Ook de planten die niet het voorrecht hadden een dergelijke schoonheid als een bloem te mogen dragen voerden een wedstrijd met elkaar: namelijk wie het hoogst kon groeien van hen allemaal. Het zag er naar uit dat een van de bamboeplanten die competitie ging winnen.
Overdonderd door dit ongebruikelijke aangezicht, na urenlang enkel de vlakte van een oceaan te hebben gezien, maakte het meisje van Maandag met ingehouden adem een wandeling door het park in het onbekende land.

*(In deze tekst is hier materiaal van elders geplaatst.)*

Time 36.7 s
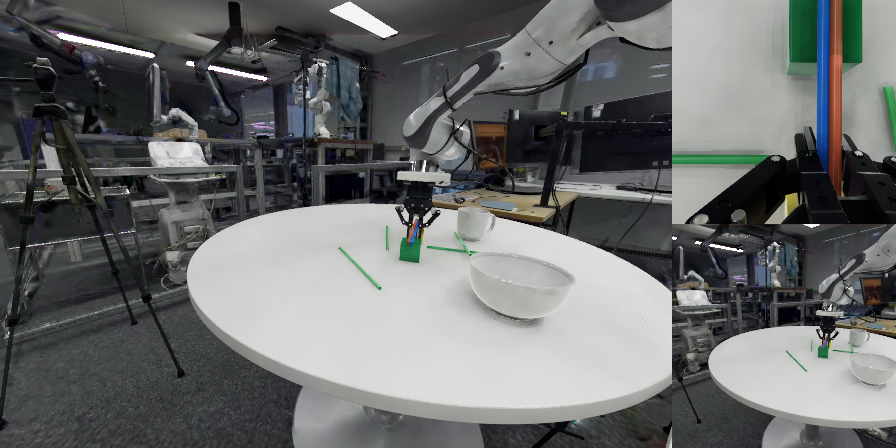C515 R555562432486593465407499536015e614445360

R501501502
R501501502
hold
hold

Eigenlijk was het geen park. Een park behoorde netjes en ordelijk te zijn. Daar was het gras gemaaid en de heggen gesnoeid. Elke boom groeide niet zomaar ergens, daar was van te voren al over nagedacht. Waar de schipper zonder schip nu doorheen liep was geen park maar een wild woud, chaotisch maar daarom niet minder mooi.
In een park had men echter alle reden om zich op zijn gemak te voelen, want er waren altijd veel mensen in de buurt en de sfeer was er gezellig. Maar in een woud kon je nooit weten wat of wie je tegen kwam en gezellig was het er al helemaal niet, eerder griezelig.

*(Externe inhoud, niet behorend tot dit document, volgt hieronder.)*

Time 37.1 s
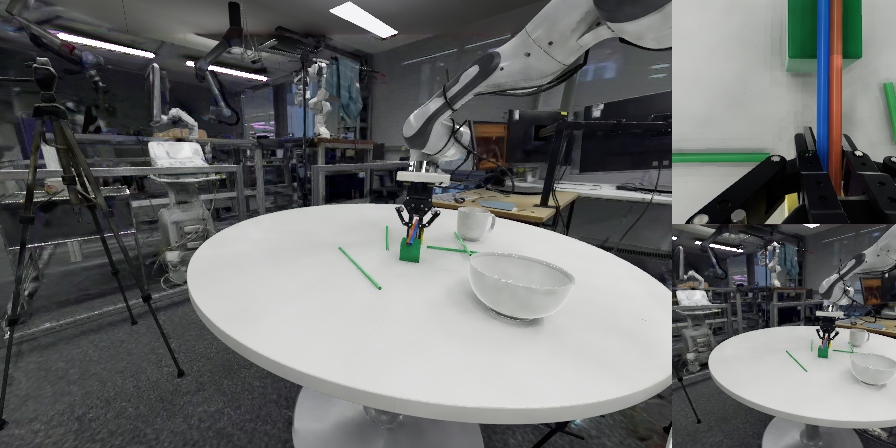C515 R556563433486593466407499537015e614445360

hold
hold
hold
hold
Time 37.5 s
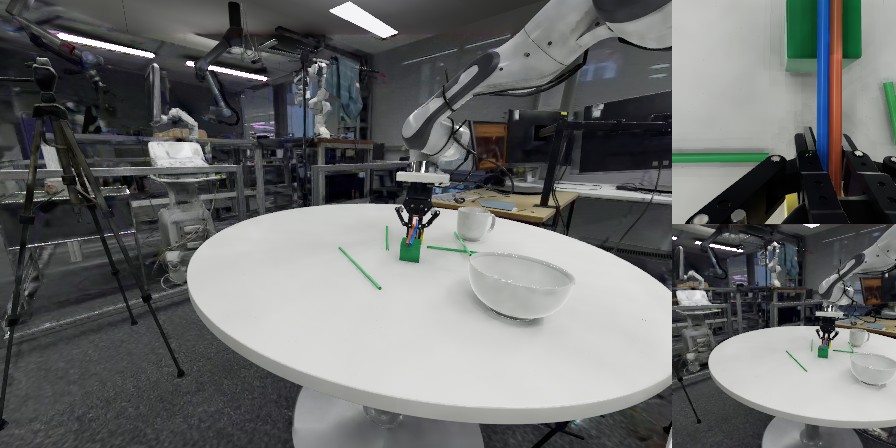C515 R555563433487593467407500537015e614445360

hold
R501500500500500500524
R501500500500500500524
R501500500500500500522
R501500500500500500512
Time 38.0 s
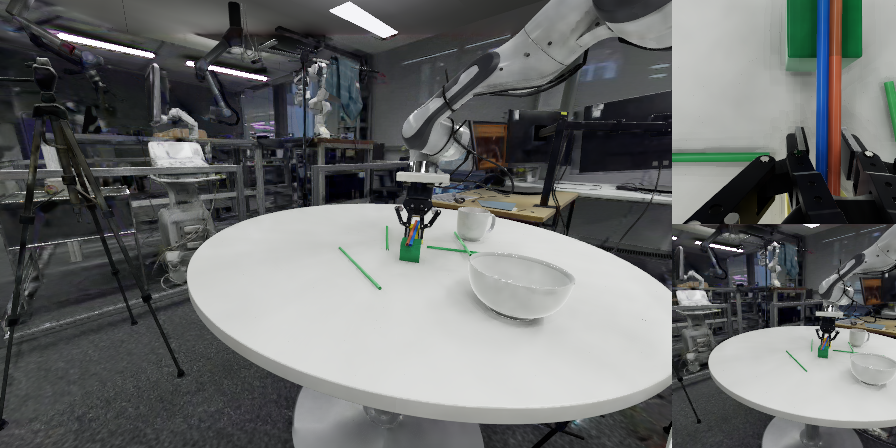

Meisje Maandag was bang, ze huiverde even bij het idee dat ze zomaar opeens voor een… voor een… tja, voor wat eigenlijk kon komen te staan? Het idee dat ze niet eens wist waar ze bang voor moest zijn maakte haar alleen maar angstiger.
Stel dat ik nu eens een… een… dacht het meisje met het zweet op haar voorhoofd, een of andere griezel tegenkom, zoals…
‘Een rups?’ riep ze verbaasd uit.
Half verscholen achter een groot blad zag het meisje duidelijk het onderlijf van een grote dikke rups.